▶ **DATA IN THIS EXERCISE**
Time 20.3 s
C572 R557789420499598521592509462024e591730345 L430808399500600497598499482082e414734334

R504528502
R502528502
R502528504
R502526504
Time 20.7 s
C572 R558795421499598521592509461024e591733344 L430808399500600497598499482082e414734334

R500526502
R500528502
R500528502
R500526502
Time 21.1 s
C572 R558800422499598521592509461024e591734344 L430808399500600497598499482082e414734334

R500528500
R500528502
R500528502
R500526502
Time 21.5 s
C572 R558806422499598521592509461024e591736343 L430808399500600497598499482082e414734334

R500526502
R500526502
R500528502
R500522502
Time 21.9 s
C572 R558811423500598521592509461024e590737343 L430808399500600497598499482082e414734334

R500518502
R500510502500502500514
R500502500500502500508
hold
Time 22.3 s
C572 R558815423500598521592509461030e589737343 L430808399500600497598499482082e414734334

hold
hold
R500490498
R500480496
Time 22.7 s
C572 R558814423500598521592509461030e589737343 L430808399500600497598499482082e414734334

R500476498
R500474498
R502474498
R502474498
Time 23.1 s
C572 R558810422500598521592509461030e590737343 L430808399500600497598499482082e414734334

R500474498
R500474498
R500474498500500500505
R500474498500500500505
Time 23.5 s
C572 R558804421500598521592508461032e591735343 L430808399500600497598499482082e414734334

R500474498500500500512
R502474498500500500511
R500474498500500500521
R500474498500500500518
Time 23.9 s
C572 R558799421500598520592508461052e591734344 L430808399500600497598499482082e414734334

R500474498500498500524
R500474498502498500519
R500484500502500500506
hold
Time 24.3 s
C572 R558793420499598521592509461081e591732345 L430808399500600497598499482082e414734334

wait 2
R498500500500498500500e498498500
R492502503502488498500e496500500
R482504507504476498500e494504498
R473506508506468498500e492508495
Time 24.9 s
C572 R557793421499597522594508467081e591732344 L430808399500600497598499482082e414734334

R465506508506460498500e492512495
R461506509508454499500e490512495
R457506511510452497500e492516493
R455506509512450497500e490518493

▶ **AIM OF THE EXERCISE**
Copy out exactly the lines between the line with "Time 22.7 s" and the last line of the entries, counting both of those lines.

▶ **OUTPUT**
Time 22.7 s
C572 R558814423500598521592509461030e589737343 L430808399500600497598499482082e414734334

R500476498
R500474498
R502474498
R502474498
Time 23.1 s
C572 R558810422500598521592509461030e590737343 L430808399500600497598499482082e414734334

R500474498
R500474498
R500474498500500500505
R500474498500500500505
Time 23.5 s
C572 R558804421500598521592508461032e591735343 L430808399500600497598499482082e414734334

R500474498500500500512
R502474498500500500511
R500474498500500500521
R500474498500500500518
Time 23.9 s
C572 R558799421500598520592508461052e591734344 L430808399500600497598499482082e414734334

R500474498500498500524
R500474498502498500519
R500484500502500500506
hold
Time 24.3 s
C572 R558793420499598521592509461081e591732345 L430808399500600497598499482082e414734334

wait 2
R498500500500498500500e498498500
R492502503502488498500e496500500
R482504507504476498500e494504498
R473506508506468498500e492508495
Time 24.9 s
C572 R557793421499597522594508467081e591732344 L430808399500600497598499482082e414734334

R465506508506460498500e492512495
R461506509508454499500e490512495
R457506511510452497500e492516493
R455506509512450497500e490518493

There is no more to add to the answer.